Enquanto o navio navegava em direção ao porto de Ashdod após o ataque, jornalistas e todos os passageiros foram maltratados por horas por soldados israelenses. Os pertences dos que estavam a bordo, como carteiras, computadores, câmeras, câmeras e telefones celulares, bem como equipamentos técnicos utilizados pelos jornalistas no exercício de suas funções, foram apreendidos.

Depois que o Mavi Marmara chegou ao porto de Ashdod, foi mantido em espera por horas, enquanto apenas água foi dada aos que estavam a bordo. Os passageiros, que foram retirados do navio acompanhados por funcionários do Estado israelense, foram levados para o porto.

Jornalistas e ativistas, cujas fotos foram tiradas uma a uma em salas especiais do porto e que foram revistados, foram interrogados por horas por oficiais de inteligência israelenses. Em seguida, os passageiros algemados foram levados para a prisão de Ber Sheva em grupos de 4 e 5, entrando em veículos prisionais.

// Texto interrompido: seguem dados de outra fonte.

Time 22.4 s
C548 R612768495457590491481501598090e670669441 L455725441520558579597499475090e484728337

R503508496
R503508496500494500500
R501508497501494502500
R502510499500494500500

Ativistas e jornalistas, que foram colocados em celas de 4 pessoas na prisão, também passaram 2 dias aqui.

Os ativistas, que pretendiam levar ajuda humanitária a Gaza, mas não conseguiram atingir seus objetivos devido ao ataque israelense, foram levados ao aeroporto Ben Gurion, em Tel Aviv, na manhã de 2 de junho. Enquanto os procedimentos de deportação continuaram o dia todo aqui, 50 jornalistas e ativistas, 16 dos quais eram turcos, chegaram ao aeroporto de Atatürk na manhã de quinta-feira, 3 de junho, em aviões da THY.

Aqueles que perderam suas vidas não são esquecidos

Já se passaram 12 anos desde que Israel atacou o navio Mavi Marmara em águas internacionais. Vários programas de comemoração são organizados pela IHH Humanitarian Relief Foundation e pela Mavi Marmara Freedom and Solidarity Association todos os anos no aniversário do ataque.

Os nomes de Ali Haydar Bengi, Cengiz Songür, Çetin Topçuoğlu, Necdet Yıldırım, Cevdet Kılıçlar, İbrahim Bilgen, Fahri Yaldız, Furkan Doğan, Cengiz Akyüz e Uğur Süleyman Söylemez, que perderam a vida como resultado do ataque israelense, estão em vários cidades da Turquia e em Gaza. Ele é mantido vivo com muitas obras permanentes construídas.